← Back to all work

I didn't use AI to build a design system. I built a design system that AI can use.

Stack: Vue 3, CSS Custom Properties, Figma, Storybook 10, Figma MCP.

Most AI-assisted design system work follows the same pattern: a designer prompts an AI to scaffold components, generate tokens, or write documentation. The AI builds things for you. But the output is static — once generated, the system can't maintain itself.

This experiment asks a different question: what if the design system was structured so an AI agent could operate within it autonomously — auditing tokens, catching drift between Figma and code, consolidating redundancy, and keeping both sides in sync?

My role

As Design System Champion at Bauer Media Group, I'm always looking for ways to make our system more maintainable. Rather than experimenting directly in a production codebase, I used my portfolio's design system as a proving ground — a real system with real complexity, where I could validate the approach before bringing it into my workflow at work.

The hypothesis

Vallaure's framework for agentic design systems identifies six structural requirements: a variables architecture, property alignment, complete state design, slots, auto-layout with semantic naming, and Code Connect. The core insight is that a design system is no longer documentation for developers — it's instructions for a machine.

I wanted to test this with a real system.
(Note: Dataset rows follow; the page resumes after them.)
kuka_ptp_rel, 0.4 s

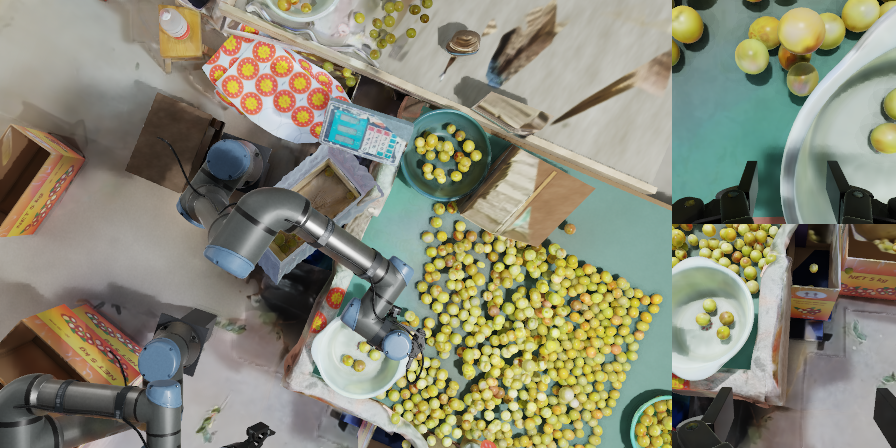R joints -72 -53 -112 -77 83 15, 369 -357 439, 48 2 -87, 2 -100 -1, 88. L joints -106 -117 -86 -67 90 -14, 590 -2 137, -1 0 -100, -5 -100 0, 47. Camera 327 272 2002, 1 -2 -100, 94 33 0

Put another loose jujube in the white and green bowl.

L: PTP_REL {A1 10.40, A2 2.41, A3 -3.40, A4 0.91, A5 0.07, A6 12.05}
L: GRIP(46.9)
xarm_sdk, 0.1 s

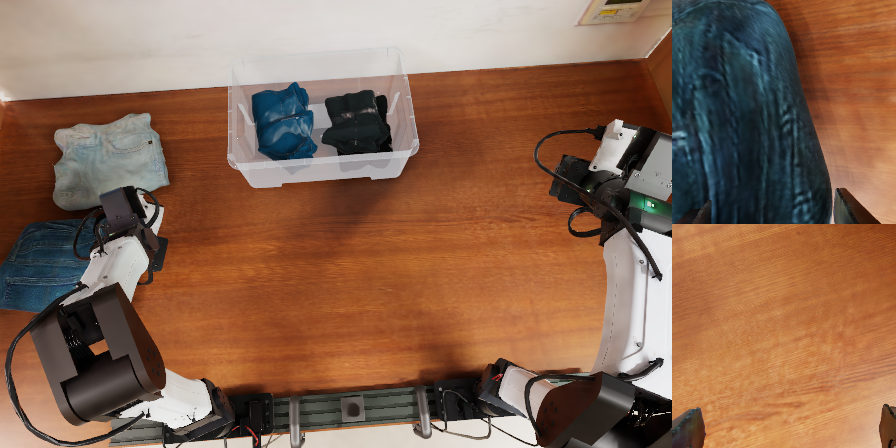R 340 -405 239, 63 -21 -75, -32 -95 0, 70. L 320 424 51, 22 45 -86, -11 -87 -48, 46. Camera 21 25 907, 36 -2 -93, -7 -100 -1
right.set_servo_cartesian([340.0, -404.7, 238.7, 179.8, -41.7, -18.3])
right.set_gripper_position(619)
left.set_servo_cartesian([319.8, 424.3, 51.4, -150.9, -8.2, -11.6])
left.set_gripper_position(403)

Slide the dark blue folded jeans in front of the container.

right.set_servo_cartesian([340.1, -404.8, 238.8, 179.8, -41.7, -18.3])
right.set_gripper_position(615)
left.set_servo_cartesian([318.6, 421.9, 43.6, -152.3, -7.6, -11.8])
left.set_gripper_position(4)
Not a demo with two buttons and a colour palette, but the actual design system powering this portfolio — with 468 tokens, 23 components, dark mode theming, and two canonical Figma files that needed to stay in sync with the codebase.

The hypothesis: if the token architecture is semantically layered, the component descriptions are machine-readable, and the Figma structure mirrors the code structure, then an agent should be able to perform design system maintenance tasks that currently require a human designer.

Token architecture

The foundation is a three-layer token system. Primitive tokens hold raw values — hex colours, pixel sizes, font stacks. Semantic tokens alias primitives by intent: --color-text-primary, --color-surface-card. Component tokens scope to specific UI patterns like the Figma-style widget chrome or Storybook panel.
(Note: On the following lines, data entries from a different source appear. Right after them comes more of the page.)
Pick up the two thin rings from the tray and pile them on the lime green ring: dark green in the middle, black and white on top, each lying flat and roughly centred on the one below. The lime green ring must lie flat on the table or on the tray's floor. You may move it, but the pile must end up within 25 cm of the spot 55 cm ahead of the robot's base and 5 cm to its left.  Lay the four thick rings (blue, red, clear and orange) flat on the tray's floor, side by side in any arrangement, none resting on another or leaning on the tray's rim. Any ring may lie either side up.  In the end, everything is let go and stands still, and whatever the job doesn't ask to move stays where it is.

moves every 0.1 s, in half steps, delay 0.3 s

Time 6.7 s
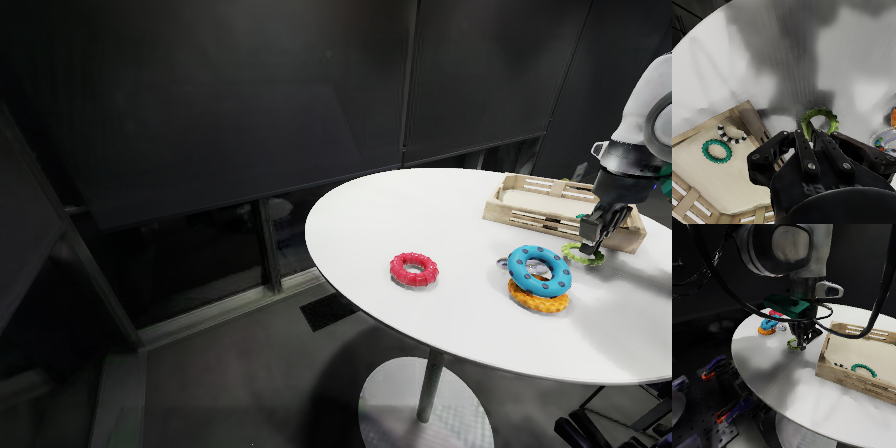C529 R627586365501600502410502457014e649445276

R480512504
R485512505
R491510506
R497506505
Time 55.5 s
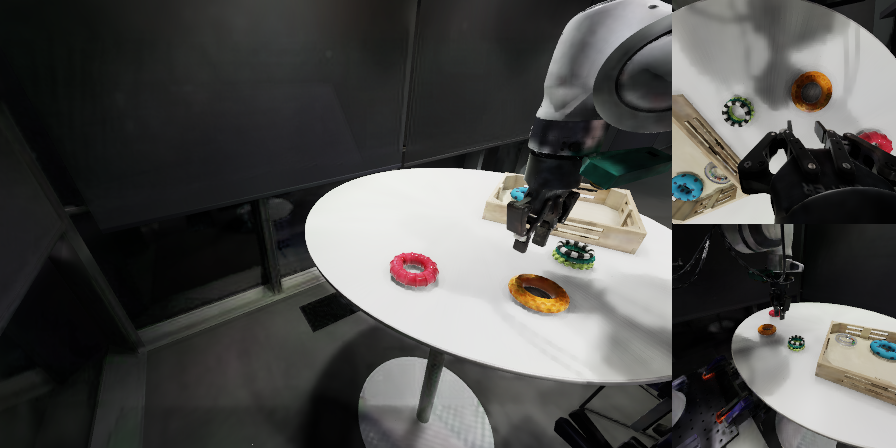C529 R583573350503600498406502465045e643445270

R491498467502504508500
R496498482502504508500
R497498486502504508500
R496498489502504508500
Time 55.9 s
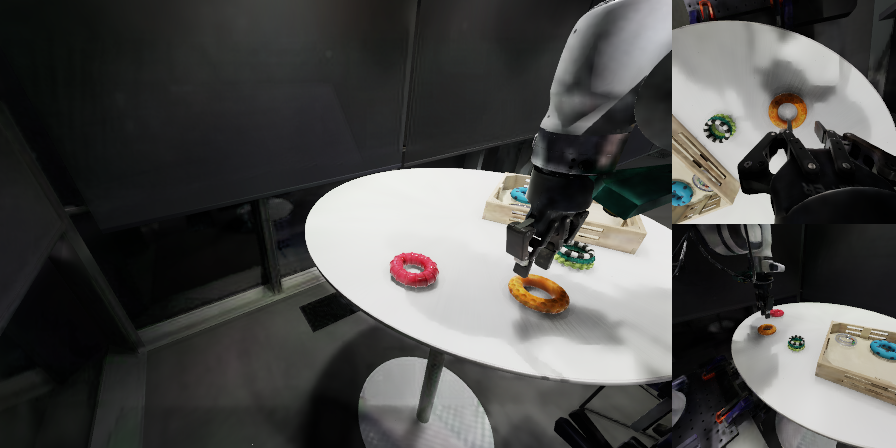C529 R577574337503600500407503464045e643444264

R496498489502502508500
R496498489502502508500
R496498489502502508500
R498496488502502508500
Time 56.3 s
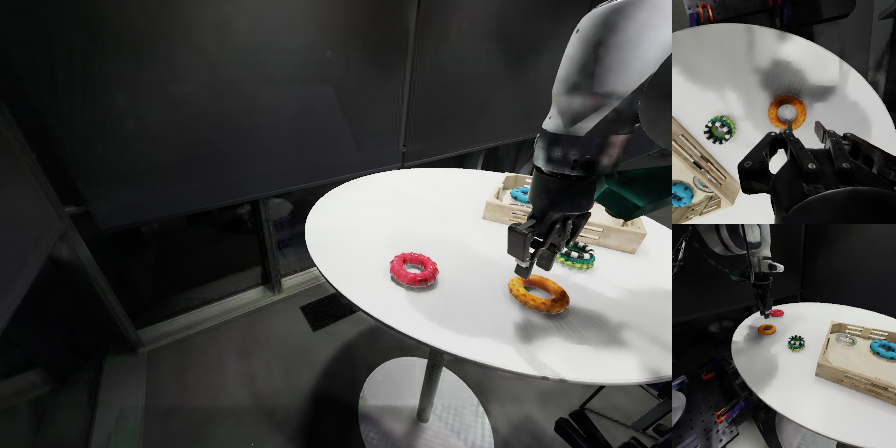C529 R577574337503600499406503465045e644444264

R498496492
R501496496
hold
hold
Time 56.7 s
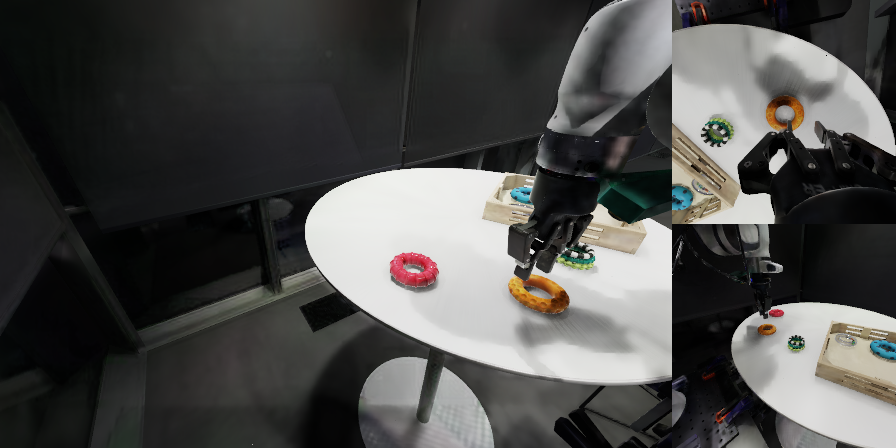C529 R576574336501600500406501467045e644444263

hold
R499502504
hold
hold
This layering is what makes the system machine-readable. When an agent encounters --color-text-primary, it doesn't need to understand colour theory — it just needs to follow the chain: semantic → primitive → raw value. Dark mode works the same way: the semantic layer swaps which primitives it points to, and every component updates automatically.

Primitive
Raw values named by hue + scale. Never used directly in components. Example tokens: --color-primitive-teal-500, --color-primitive-purple-600, --color-primitive-neutral-750, --color-primitive-neutral-50, --color-primitive-indigo-100, --color-primitive-indigo-800.
Semantic
Intent-based aliases. Components reference these — they swap in dark mode. Example tokens: --color-text-primary (→ Neutral/750 light, → Indigo/100 dark), --color-surface-card (→ Neutral/50 light, → Indigo/800 dark), --color-primary (→ Teal/500), --gradient-brand (Teal/500 → Purple/600).
Component
Scoped to specific UI patterns like widgets and panels. Example tokens: --color-widget-bg, --color-widget-accent, --color-panel-bg, --color-panel-focus.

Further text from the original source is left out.